La Banque centrale européenne devrait maintenir son taux directeur inchangé à 2,25 % lors de la réunion de jeudi, après la hausse de 25 pdb bien signalée de juin. Le Conseil des gouverneurs devrait conserver une approche dépendante des données, réunion après réunion et, en l’absence de nouvelles projections macroéconomiques, le message devrait surtout dépendre des prochaines publications d’inflation et de croissance. Les indicateurs d’IPC de la zone euro évoluent légèrement sous la prévision centrale de la BCE, tandis que le rebond des prix de l’énergie reste en deçà de l’hypothèse du scénario de base.
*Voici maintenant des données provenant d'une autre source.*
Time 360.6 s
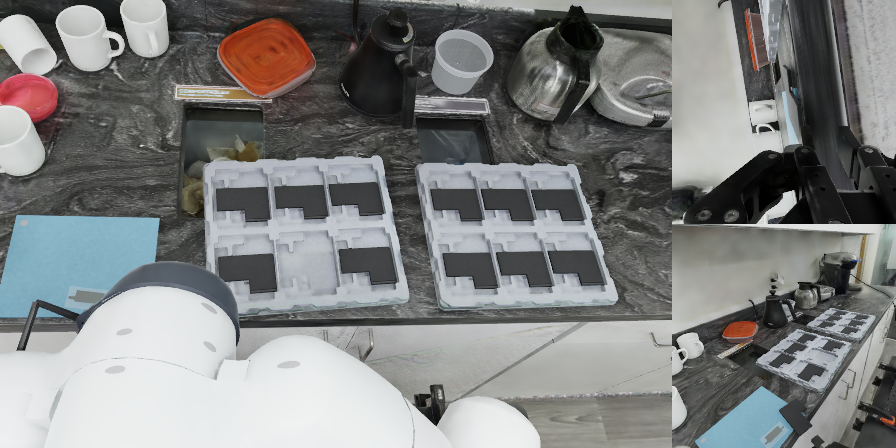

Le market pricing demeure restrictif. La courbe des swaps intègre pleinement une hausse de 25 pdb en septembre et plus de 50 pdb de resserrement sur les douze prochains mois, ce qui porterait le taux directeur à 2,75 %. Un tel niveau se situerait proche du haut de la fourchette de taux neutre estimée par la BCE, à 1,75 %–3,00 %. Avec une économie de la zone euro toujours en dessous de son potentiel, un durcissement supplémentaire est plutôt perçu comme limitant le risque baissier sur l’euro que comme de nature à générer des gains durables, dans la mesure où il pourrait accroître la probabilité d’un ajustement à la baisse des anticipations de taux de la BCE.
Perspectives de la BCE et contexte macroéconomique de la zone euro
Nous anticipons que la Banque centrale européenne maintiendra son principal taux d’intérêt à 2,25 % ce jeudi, après le relèvement de 25 points de base intervenu en juin. Alors que l’inflation de la zone euro se situe actuellement légèrement en dessous des prévisions centrales de l’institution, les décideurs devraient très probablement s’en tenir à une approche prudente et dépendante des données. Cette pause implique que les intervenants sur dérivés doivent plutôt se préparer à une phase de consolidation qu’à une sortie de range marquée pour l’euro.
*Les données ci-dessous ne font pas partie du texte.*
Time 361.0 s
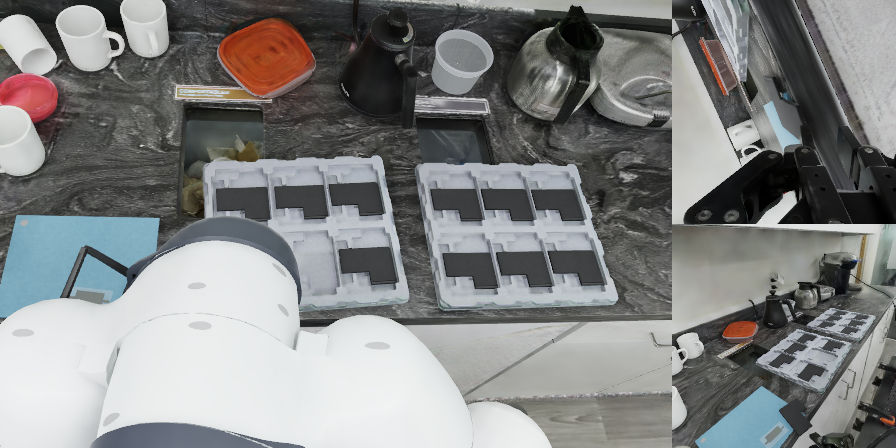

À ce stade, le marché des swaps price de manière agressive une hausse en septembre et plus de 50 points de base de resserrement cumulé sur les douze prochains mois, ce qui porterait les taux à 2,75 %. Toutefois, avec une croissance de la zone euro qui demeure atone à seulement 0,2 % sur les derniers trimestres, l’économie évolue toujours nettement en dessous de son potentiel. Selon nous, cette fragilité conjoncturelle rend ces anticipations de hausses de taux vulnérables et exposées à des révisions à la baisse.
Stratégies de trading et implications de marché
Pour les intervenants sur dérivés, cet environnement suggère que le risque de baisse de l’euro face au dollar est fortement contenu, mais que son potentiel de hausse reste strictement plafonné. Plutôt que d’acheter des calls EUR en direct, nous recommandons de vendre des puts hors de la monnaie ou d’utiliser des stratégies options de range, telles que les iron condors. Les données historiques montrent que lorsque la BCE marque une pause près du haut de sa zone neutre — estimée entre 1,75 % et 3,00 % — la paire EUR/USD tend à évoluer dans des bandes serrées et relativement prévisibles.
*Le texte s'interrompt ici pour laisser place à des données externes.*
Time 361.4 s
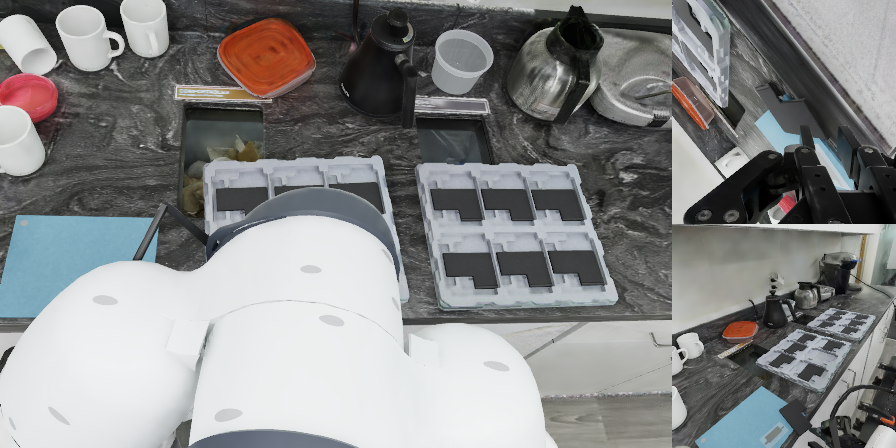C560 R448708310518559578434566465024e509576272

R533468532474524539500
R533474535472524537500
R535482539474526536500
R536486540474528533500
Les statistiques récentes du marché des changes indiquent que la volatilité implicite de l’EUR/USD a reculé vers des plus bas annuels, signe d’un marché qui n’anticipe pas de mouvements explosifs. Par ailleurs, les positions nettes longues euro des fonds à effet de levier commencent à se réduire, confirmant que l’appétit pour un rallye massif de l’euro s’essouffle. En privilégiant des stratégies de portage via encaissement de prime au cours des prochaines semaines, il est possible de tirer parti de ce marché lent et évoluant en range.